Adjustable Thread Ring Gage Calibration: How Accurate Is It?

While a new AGD - American Gage Design adjustable thread ring gage is initially calibrated to a master setting plug gage, the setting can be slightly altered during the transport from manufacturer to end user. This can result from a variety of factors, ranging from a dropped adjustable ring gage to exposure to radical changes in temperature during the shipping process.The end result of these factors is that the locking assembly can shift, and if the adjustable ring gage is not shipped with a setting plug, the end user might never even know that the setting is no longer valid.

A gage arriving with an invalid calibration setting is not uncommon, and can be easily remedied if the setting plug is included or the end user has an existing setting plug. However, all too often, this is simply not the case. The absence of a set plug means that not only is there any way to check if the setting has shifted; it also means the end user will be unable to monitor the ring gage during its use or check after an accidental dropping or for intentional tampering. The end result may be a production run of bad parts.

Many manufacturers avoid the potential for liability by specifying that calibration settings only apply at the time and place of initial calibration. European manufacturers eliminate the potential problems associated with adjustable thread ring gages by using non-adjustable or solid style thread ring gages.
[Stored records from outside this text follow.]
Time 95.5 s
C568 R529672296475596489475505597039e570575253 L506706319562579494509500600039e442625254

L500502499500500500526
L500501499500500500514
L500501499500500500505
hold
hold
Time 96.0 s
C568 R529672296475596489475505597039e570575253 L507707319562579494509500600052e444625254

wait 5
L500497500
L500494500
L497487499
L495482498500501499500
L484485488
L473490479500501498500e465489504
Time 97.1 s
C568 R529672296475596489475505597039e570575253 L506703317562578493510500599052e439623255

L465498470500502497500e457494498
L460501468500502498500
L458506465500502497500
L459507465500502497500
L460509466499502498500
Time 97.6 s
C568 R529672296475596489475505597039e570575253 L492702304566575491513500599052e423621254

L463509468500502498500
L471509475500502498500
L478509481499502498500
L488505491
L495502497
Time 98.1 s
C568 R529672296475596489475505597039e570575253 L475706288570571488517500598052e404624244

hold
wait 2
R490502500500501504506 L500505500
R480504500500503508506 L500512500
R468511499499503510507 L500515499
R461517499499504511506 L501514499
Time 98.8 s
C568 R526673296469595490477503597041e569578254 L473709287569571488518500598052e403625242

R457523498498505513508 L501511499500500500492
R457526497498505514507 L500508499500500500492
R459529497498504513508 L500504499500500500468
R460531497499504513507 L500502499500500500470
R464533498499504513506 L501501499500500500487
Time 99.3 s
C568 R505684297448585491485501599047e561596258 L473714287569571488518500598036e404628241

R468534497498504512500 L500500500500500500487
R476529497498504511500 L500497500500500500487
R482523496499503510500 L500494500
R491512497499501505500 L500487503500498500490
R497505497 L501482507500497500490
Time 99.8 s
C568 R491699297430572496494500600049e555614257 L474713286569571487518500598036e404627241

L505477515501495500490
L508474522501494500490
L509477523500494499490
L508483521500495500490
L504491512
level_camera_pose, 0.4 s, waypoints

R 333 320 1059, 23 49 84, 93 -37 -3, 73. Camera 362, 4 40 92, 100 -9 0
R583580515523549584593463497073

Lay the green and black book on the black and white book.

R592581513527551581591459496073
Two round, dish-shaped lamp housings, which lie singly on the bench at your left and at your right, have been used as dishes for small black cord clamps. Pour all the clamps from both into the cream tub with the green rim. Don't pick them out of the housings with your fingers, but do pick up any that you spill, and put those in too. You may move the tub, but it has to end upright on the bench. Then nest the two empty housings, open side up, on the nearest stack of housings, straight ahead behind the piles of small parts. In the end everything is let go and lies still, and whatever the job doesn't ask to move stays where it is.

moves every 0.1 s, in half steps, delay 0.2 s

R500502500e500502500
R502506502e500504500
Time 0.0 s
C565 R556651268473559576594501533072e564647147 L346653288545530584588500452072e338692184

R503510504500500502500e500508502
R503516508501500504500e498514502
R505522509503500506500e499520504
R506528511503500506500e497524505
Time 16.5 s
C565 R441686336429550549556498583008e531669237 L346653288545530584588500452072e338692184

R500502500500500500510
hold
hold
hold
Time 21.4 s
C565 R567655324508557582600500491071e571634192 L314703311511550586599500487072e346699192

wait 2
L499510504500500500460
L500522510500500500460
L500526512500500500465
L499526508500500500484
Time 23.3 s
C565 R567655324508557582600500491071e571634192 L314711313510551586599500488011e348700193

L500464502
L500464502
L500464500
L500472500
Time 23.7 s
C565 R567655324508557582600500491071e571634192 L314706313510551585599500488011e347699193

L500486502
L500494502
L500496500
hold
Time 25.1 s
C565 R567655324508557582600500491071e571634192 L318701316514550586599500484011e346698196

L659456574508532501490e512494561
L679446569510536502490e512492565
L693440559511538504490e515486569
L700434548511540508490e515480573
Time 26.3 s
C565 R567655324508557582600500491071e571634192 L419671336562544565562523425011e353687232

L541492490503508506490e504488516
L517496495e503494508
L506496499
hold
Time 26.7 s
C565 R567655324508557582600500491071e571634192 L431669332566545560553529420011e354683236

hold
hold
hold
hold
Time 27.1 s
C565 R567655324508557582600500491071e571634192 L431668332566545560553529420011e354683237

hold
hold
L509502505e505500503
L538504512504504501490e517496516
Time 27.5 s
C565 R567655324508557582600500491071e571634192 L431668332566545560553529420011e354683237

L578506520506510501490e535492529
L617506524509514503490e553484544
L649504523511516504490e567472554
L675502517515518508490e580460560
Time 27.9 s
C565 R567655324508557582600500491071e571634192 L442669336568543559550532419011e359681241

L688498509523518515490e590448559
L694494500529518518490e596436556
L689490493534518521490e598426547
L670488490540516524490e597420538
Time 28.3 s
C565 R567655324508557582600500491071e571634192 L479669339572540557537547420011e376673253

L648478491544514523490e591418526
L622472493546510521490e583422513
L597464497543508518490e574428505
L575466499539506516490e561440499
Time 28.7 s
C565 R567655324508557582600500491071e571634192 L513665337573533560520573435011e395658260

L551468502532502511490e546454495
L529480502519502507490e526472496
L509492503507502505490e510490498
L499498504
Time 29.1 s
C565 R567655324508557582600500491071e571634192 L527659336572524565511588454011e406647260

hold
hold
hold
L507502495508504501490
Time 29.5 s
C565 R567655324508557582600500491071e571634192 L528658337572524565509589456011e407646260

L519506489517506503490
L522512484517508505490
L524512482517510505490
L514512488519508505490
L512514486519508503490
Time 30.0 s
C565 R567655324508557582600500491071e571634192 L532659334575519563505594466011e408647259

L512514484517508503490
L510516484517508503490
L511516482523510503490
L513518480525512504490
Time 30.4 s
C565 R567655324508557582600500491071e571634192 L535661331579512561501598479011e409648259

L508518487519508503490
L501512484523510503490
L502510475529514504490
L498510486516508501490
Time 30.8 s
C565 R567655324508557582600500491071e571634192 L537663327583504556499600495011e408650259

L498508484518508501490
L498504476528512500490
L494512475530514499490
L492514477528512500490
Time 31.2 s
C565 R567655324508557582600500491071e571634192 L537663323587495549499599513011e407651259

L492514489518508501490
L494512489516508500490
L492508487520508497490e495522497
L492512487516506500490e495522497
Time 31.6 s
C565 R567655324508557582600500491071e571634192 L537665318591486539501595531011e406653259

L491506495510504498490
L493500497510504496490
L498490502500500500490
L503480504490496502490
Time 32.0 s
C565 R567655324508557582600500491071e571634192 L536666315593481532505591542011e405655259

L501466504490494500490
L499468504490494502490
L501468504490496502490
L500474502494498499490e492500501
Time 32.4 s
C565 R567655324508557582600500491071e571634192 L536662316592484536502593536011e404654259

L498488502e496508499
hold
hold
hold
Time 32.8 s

Additionally, calibration of AGD adjustable style thread ring gages by direct measurement is not authorized by ANSI B1.2 1983; Gages and Gaging for Unified Inch Screw Threads; Reaffirmed in 2007. Some calibration laboratories utilize the direct measurement method with ULMs or CMMs when a matching threaded master set plug gage is not available despite the above fact. This method fails to account for the helix offset alignment effect of adjustable style thread ring gages.

The only prescribed method of calibrating AGD – adjustable style thread ring gages is by means of a master thread setting plug gage. Per ANSI B1.2-1983; Reaffirmed 2007; page 40; paragraph 5.1.1: "Adjustable Go thread ring gages must be set to the applicable W tolerance setting plugs". Also reference table 5 page 17 for further evidence. Even more evidence can be found in Table 12 page 151. Also refer to Note 6 in the table as well.

When a thread master setting plug has not been purchased or is not available, the end user may opt to have thread ring gages calibrated by means of direct measurement so that they have a record for their files. This common practice by both accredited and non accredited labs may create more issues by improperly adjusting the thread ring gage out of tolerance and causing the end user to have a false sense of confidence in the gage based on a calibration cert.

Whenever an AGD – adjustable style thread ring gage is purchased it is always advisable to purchase or have access to the matching master thread setting plug gage. This practice will help to eliminate the possibility of using an out of tolerance thread ring gage. It will also reduce any costly downtime of having to send out a thread ring gage or order one in the event that the gage is dropped or mishandled.